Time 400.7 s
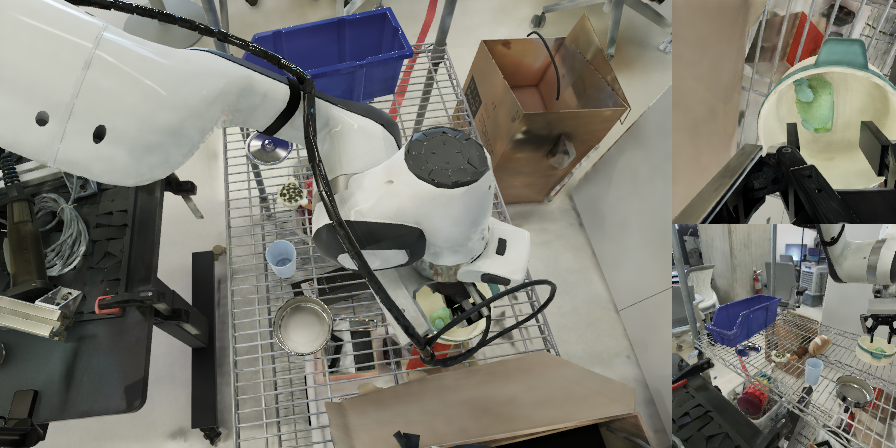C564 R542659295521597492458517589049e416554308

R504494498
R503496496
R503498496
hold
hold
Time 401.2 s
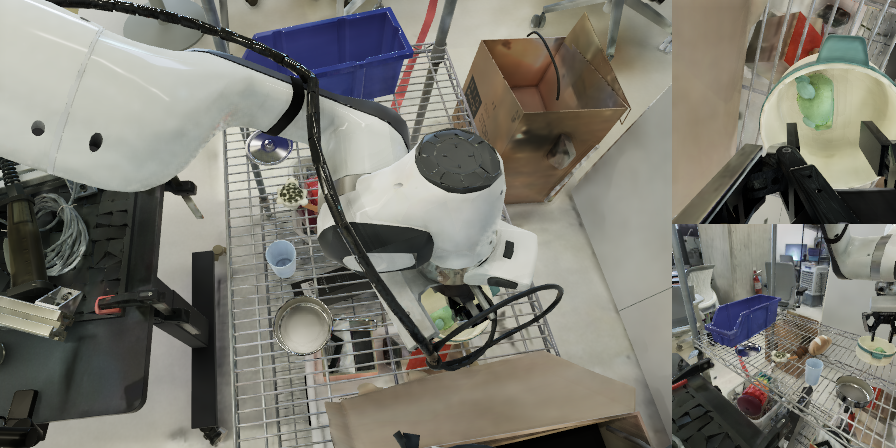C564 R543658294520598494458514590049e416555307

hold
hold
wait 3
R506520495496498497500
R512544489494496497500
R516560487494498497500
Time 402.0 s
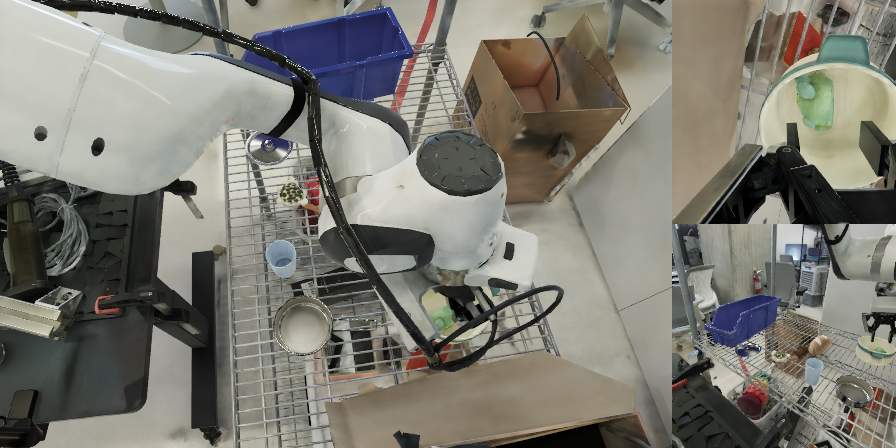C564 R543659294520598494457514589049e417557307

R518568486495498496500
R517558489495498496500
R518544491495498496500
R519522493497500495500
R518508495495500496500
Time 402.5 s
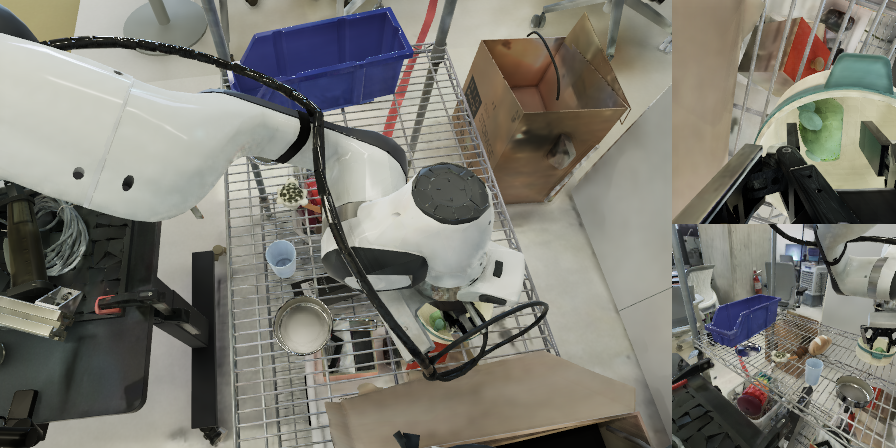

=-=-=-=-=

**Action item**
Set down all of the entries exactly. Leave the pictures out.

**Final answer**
Time 400.7 s
C564 R542659295521597492458517589049e416554308

R504494498
R503496496
R503498496
hold
hold
Time 401.2 s
C564 R543658294520598494458514590049e416555307

hold
hold
wait 3
R506520495496498497500
R512544489494496497500
R516560487494498497500
Time 402.0 s
C564 R543659294520598494457514589049e417557307

R518568486495498496500
R517558489495498496500
R518544491495498496500
R519522493497500495500
R518508495495500496500
Time 402.5 s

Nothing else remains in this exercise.